I agree with the majority that, to impute liability for negligence to a non-driver owner of a motor vehicle, SCRA 1986, 13-1210 requires, in part, that the following elements must be present: (1) the motor vehicle was operated by a member of the family; (2) the motor vehicle was furnished by its owner for general family use and convenience; (3) the driver had authority to drive the motor vehicle; and (4) the driver was using the motor vehicle for the pleasure or convenience of the family, or a member of it.
I also agree that unless all the elements required under the doctrine are present, liability cannot be imposed on the non-negligent owner. See Annotation, supra, at 1196, 1206-07. Thus, owner liability requires a finding that the driver had the owner’s authority to drive the vehicle and was using it for the pleasure or convenience of the family or a family member. See 13-1210; Peters v. LeDoux, 83 N.M. 307, 491 P.2d 524 (1971). It is implicit under this doctrine of imputed liability, which is based on agency principles, that the driver is not the same person as the owner who furnishes the vehicle, and that authorization to drive the vehicle was given by the non-driver owner.
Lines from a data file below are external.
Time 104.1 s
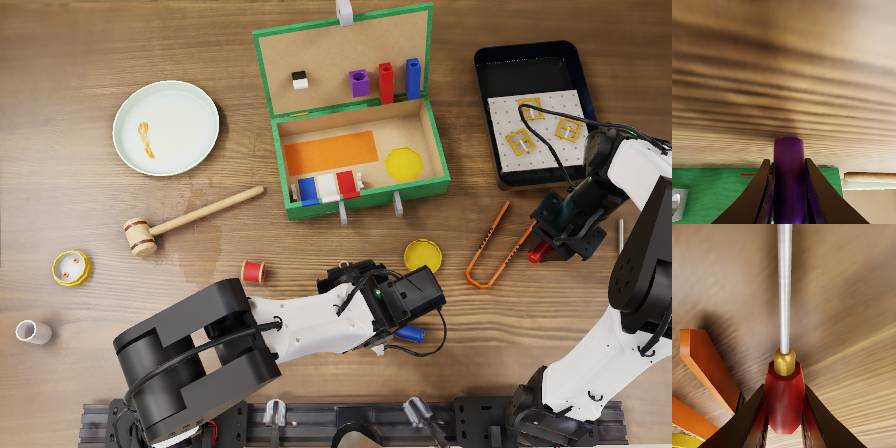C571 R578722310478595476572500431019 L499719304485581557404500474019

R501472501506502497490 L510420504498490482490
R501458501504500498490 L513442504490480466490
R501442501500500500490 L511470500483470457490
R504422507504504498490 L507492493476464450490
See id.; 13-1210. See generally W. Prosser, The Law of Torts § 73 at 483-86 (1971) (discussing imputed negligence under the family purpose doctrine).
Plaintiffs contend there are genuine issues of fact regarding: the vehicle ownership; whether Vincent Madrid furnished the vehicle to his son for general family use and convenience; and, his son’s compliance with that purpose. Plaintiffs cite the following evidence: Steven needed his father’s cosignature on the loan to purchase the vehicle; the father is named as a registered owner on the application; during the three months the vehicle was in Steven’s possession, his father and his sister each drove it on one occasion; Steven lived with his family, kept the vehicle at the family home, drove it to and from his employment at his father’s business and may have driven the vehicle on family errands; and, on the date of the accident, Steven was on a pleasure drive with his sister and another as passengers.
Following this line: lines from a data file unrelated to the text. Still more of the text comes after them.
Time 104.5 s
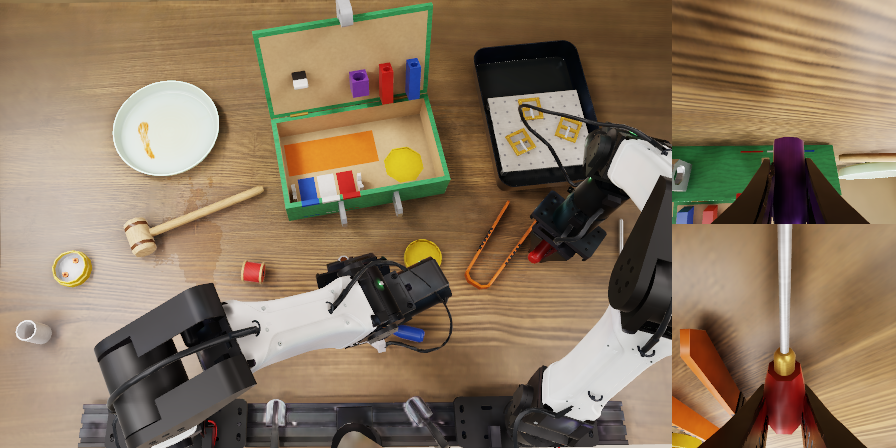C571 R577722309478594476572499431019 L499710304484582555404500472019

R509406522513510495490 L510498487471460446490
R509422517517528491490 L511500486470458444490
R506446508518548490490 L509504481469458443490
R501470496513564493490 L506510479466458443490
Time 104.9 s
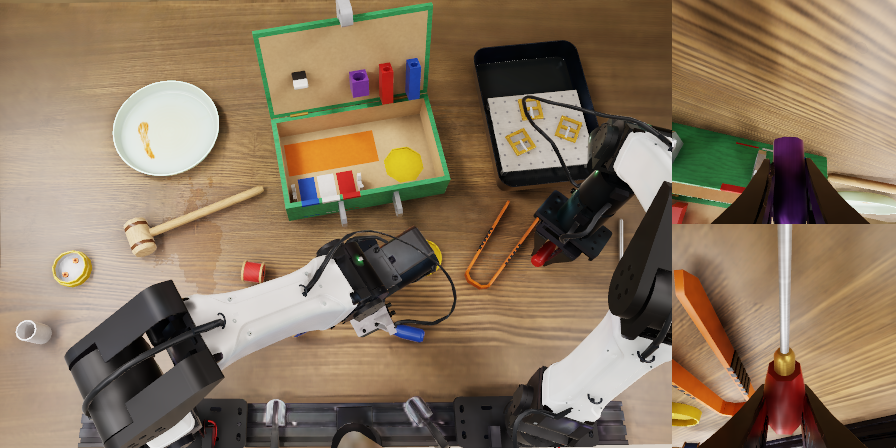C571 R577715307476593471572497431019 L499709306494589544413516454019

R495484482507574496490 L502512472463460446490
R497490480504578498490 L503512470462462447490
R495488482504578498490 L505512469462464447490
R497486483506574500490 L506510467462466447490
As further support for the application of the family purpose doctrine, plaintiffs state that: since Steven did not need his father’s permission to drive the automobile on the date of the accident, this is evidence of the father’s authorization to use the vehicle; since Steven earned the wages he used for car payments from his employment with his father, this is further evidence that his father furnished the vehicle; since Steven lived at the family home, since all five family members had automobiles, and since Steven’s sister had ridden in the vehicle in question several times prior to the accident, this is evidence that the vehicle had been furnished for the pleasure or convenience of either the family or a family member. The parties have agreed that the age of the driver is not an issue in determining whether the family purpose doctrine applies. See Burkhart v. Corn, 59 N.M. 343, 284 P.2d 226 (1955).
The parties agree to some extent on the issue of ownership. Since Vincent Madrid is named on the certificate of title as a co-owner, this is prima facie evidence of his ownership. See NMSA 1978, § 66-3-12 (Repl.Pamp.1984); Cortez v. Martinez, 79 N.M. 506, 445 P.2d 383 (1968), overruled on different grounds, McGeehan v. Bunch, 88 N.M. 308, 540 P.2d 238 (1975). Thus, unless the prima facie ownership is rebutted by other evidence, the fact of the father’s ownership would be either presumed or established. See Western States Collection Co. v. Marable, 78 N.M. 731, 437 P.2d 1000 (1968). See also Goodman v. Brock, 83 N.M. 789, 498 P.2d 676 (1972).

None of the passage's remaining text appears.